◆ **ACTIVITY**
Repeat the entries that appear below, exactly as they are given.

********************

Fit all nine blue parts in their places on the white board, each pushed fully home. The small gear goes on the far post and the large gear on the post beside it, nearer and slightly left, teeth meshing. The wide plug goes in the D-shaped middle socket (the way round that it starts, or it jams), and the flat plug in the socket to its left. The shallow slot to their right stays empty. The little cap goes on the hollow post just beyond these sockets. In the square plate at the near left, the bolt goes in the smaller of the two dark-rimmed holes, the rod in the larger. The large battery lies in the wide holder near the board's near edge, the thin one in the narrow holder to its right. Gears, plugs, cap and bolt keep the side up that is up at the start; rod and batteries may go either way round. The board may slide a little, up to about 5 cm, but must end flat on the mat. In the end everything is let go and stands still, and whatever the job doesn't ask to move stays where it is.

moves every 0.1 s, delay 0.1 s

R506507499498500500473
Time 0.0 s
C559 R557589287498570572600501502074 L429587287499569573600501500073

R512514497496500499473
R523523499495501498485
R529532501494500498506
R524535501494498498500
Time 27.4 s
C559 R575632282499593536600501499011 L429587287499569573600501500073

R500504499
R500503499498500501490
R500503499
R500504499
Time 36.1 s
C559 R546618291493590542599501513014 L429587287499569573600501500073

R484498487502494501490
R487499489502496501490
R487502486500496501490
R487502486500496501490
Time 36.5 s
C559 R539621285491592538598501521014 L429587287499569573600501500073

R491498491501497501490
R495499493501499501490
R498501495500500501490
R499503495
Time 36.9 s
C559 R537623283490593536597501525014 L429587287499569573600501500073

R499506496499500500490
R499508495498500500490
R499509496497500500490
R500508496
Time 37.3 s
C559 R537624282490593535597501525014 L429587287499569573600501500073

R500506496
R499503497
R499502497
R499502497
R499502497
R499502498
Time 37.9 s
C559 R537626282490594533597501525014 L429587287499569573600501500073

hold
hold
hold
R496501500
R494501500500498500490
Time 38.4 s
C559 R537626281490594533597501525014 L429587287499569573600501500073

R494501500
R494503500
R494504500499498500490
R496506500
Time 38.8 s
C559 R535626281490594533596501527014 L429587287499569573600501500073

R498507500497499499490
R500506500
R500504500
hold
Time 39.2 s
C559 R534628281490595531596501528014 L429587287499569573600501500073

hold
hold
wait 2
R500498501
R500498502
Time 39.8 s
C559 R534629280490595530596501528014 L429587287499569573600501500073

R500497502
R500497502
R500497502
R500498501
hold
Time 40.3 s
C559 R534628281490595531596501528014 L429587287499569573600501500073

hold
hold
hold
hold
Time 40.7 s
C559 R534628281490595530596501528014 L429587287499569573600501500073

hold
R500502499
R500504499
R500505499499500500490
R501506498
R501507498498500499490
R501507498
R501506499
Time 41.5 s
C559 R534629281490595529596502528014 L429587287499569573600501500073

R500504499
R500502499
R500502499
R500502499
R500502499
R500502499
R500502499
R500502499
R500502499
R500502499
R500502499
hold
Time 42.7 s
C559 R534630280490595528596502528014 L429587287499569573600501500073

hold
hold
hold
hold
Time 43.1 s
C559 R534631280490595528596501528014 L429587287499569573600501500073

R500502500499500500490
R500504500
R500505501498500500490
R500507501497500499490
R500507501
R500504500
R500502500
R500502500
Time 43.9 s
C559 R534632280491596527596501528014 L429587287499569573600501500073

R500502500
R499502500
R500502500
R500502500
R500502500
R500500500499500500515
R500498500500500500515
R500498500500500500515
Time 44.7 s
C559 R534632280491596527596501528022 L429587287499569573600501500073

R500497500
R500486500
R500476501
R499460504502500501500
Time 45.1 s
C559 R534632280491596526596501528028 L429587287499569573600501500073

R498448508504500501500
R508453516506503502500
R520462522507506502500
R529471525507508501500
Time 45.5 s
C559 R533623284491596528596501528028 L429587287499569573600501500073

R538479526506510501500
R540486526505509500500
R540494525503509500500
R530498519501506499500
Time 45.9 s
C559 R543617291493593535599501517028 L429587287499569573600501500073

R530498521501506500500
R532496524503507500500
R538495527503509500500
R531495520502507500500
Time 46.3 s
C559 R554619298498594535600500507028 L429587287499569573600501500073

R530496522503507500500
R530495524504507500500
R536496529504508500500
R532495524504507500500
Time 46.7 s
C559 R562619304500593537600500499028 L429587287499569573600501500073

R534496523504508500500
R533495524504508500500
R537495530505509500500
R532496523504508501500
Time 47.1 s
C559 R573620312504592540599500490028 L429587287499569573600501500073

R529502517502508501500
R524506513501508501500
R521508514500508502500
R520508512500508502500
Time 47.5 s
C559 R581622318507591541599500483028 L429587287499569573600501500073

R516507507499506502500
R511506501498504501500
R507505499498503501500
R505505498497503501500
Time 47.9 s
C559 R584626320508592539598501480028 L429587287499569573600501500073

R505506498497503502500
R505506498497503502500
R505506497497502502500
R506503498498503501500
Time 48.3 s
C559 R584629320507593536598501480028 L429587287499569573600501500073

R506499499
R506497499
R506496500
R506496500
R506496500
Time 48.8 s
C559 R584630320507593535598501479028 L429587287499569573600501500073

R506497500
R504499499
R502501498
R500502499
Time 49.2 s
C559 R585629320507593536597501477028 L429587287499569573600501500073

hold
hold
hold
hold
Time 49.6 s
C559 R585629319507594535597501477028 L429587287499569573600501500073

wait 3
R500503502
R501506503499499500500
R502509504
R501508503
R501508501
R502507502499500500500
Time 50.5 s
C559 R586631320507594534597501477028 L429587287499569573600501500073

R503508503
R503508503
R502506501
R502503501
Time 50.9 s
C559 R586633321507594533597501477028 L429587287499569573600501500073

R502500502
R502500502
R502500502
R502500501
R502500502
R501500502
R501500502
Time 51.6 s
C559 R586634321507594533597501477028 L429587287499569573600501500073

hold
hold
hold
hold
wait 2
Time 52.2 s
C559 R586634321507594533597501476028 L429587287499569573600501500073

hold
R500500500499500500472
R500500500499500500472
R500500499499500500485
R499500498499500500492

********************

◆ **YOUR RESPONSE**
Fit all nine blue parts in their places on the white board, each pushed fully home. The small gear goes on the far post and the large gear on the post beside it, nearer and slightly left, teeth meshing. The wide plug goes in the D-shaped middle socket (the way round that it starts, or it jams), and the flat plug in the socket to its left. The shallow slot to their right stays empty. The little cap goes on the hollow post just beyond these sockets. In the square plate at the near left, the bolt goes in the smaller of the two dark-rimmed holes, the rod in the larger. The large battery lies in the wide holder near the board's near edge, the thin one in the narrow holder to its right. Gears, plugs, cap and bolt keep the side up that is up at the start; rod and batteries may go either way round. The board may slide a little, up to about 5 cm, but must end flat on the mat. In the end everything is let go and stands still, and whatever the job doesn't ask to move stays where it is.

moves every 0.1 s, delay 0.1 s

R506507499498500500473
Time 0.0 s
C559 R557589287498570572600501502074 L429587287499569573600501500073

R512514497496500499473
R523523499495501498485
R529532501494500498506
R524535501494498498500
Time 27.4 s
C559 R575632282499593536600501499011 L429587287499569573600501500073

R500504499
R500503499498500501490
R500503499
R500504499
Time 36.1 s
C559 R546618291493590542599501513014 L429587287499569573600501500073

R484498487502494501490
R487499489502496501490
R487502486500496501490
R487502486500496501490
Time 36.5 s
C559 R539621285491592538598501521014 L429587287499569573600501500073

R491498491501497501490
R495499493501499501490
R498501495500500501490
R499503495
Time 36.9 s
C559 R537623283490593536597501525014 L429587287499569573600501500073

R499506496499500500490
R499508495498500500490
R499509496497500500490
R500508496
Time 37.3 s
C559 R537624282490593535597501525014 L429587287499569573600501500073

R500506496
R499503497
R499502497
R499502497
R499502497
R499502498
Time 37.9 s
C559 R537626282490594533597501525014 L429587287499569573600501500073

hold
hold
hold
R496501500
R494501500500498500490
Time 38.4 s
C559 R537626281490594533597501525014 L429587287499569573600501500073

R494501500
R494503500
R494504500499498500490
R496506500
Time 38.8 s
C559 R535626281490594533596501527014 L429587287499569573600501500073

R498507500497499499490
R500506500
R500504500
hold
Time 39.2 s
C559 R534628281490595531596501528014 L429587287499569573600501500073

hold
hold
wait 2
R500498501
R500498502
Time 39.8 s
C559 R534629280490595530596501528014 L429587287499569573600501500073

R500497502
R500497502
R500497502
R500498501
hold
Time 40.3 s
C559 R534628281490595531596501528014 L429587287499569573600501500073

hold
hold
hold
hold
Time 40.7 s
C559 R534628281490595530596501528014 L429587287499569573600501500073

hold
R500502499
R500504499
R500505499499500500490
R501506498
R501507498498500499490
R501507498
R501506499
Time 41.5 s
C559 R534629281490595529596502528014 L429587287499569573600501500073

R500504499
R500502499
R500502499
R500502499
R500502499
R500502499
R500502499
R500502499
R500502499
R500502499
R500502499
hold
Time 42.7 s
C559 R534630280490595528596502528014 L429587287499569573600501500073

hold
hold
hold
hold
Time 43.1 s
C559 R534631280490595528596501528014 L429587287499569573600501500073

R500502500499500500490
R500504500
R500505501498500500490
R500507501497500499490
R500507501
R500504500
R500502500
R500502500
Time 43.9 s
C559 R534632280491596527596501528014 L429587287499569573600501500073

R500502500
R499502500
R500502500
R500502500
R500502500
R500500500499500500515
R500498500500500500515
R500498500500500500515
Time 44.7 s
C559 R534632280491596527596501528022 L429587287499569573600501500073

R500497500
R500486500
R500476501
R499460504502500501500
Time 45.1 s
C559 R534632280491596526596501528028 L429587287499569573600501500073

R498448508504500501500
R508453516506503502500
R520462522507506502500
R529471525507508501500
Time 45.5 s
C559 R533623284491596528596501528028 L429587287499569573600501500073

R538479526506510501500
R540486526505509500500
R540494525503509500500
R530498519501506499500
Time 45.9 s
C559 R543617291493593535599501517028 L429587287499569573600501500073

R530498521501506500500
R532496524503507500500
R538495527503509500500
R531495520502507500500
Time 46.3 s
C559 R554619298498594535600500507028 L429587287499569573600501500073

R530496522503507500500
R530495524504507500500
R536496529504508500500
R532495524504507500500
Time 46.7 s
C559 R562619304500593537600500499028 L429587287499569573600501500073

R534496523504508500500
R533495524504508500500
R537495530505509500500
R532496523504508501500
Time 47.1 s
C559 R573620312504592540599500490028 L429587287499569573600501500073

R529502517502508501500
R524506513501508501500
R521508514500508502500
R520508512500508502500
Time 47.5 s
C559 R581622318507591541599500483028 L429587287499569573600501500073

R516507507499506502500
R511506501498504501500
R507505499498503501500
R505505498497503501500
Time 47.9 s
C559 R584626320508592539598501480028 L429587287499569573600501500073

R505506498497503502500
R505506498497503502500
R505506497497502502500
R506503498498503501500
Time 48.3 s
C559 R584629320507593536598501480028 L429587287499569573600501500073

R506499499
R506497499
R506496500
R506496500
R506496500
Time 48.8 s
C559 R584630320507593535598501479028 L429587287499569573600501500073

R506497500
R504499499
R502501498
R500502499
Time 49.2 s
C559 R585629320507593536597501477028 L429587287499569573600501500073

hold
hold
hold
hold
Time 49.6 s
C559 R585629319507594535597501477028 L429587287499569573600501500073

wait 3
R500503502
R501506503499499500500
R502509504
R501508503
R501508501
R502507502499500500500
Time 50.5 s
C559 R586631320507594534597501477028 L429587287499569573600501500073

R503508503
R503508503
R502506501
R502503501
Time 50.9 s
C559 R586633321507594533597501477028 L429587287499569573600501500073

R502500502
R502500502
R502500502
R502500501
R502500502
R501500502
R501500502
Time 51.6 s
C559 R586634321507594533597501477028 L429587287499569573600501500073

hold
hold
hold
hold
wait 2
Time 52.2 s
C559 R586634321507594533597501476028 L429587287499569573600501500073

hold
R500500500499500500472
R500500500499500500472
R500500499499500500485
R499500498499500500492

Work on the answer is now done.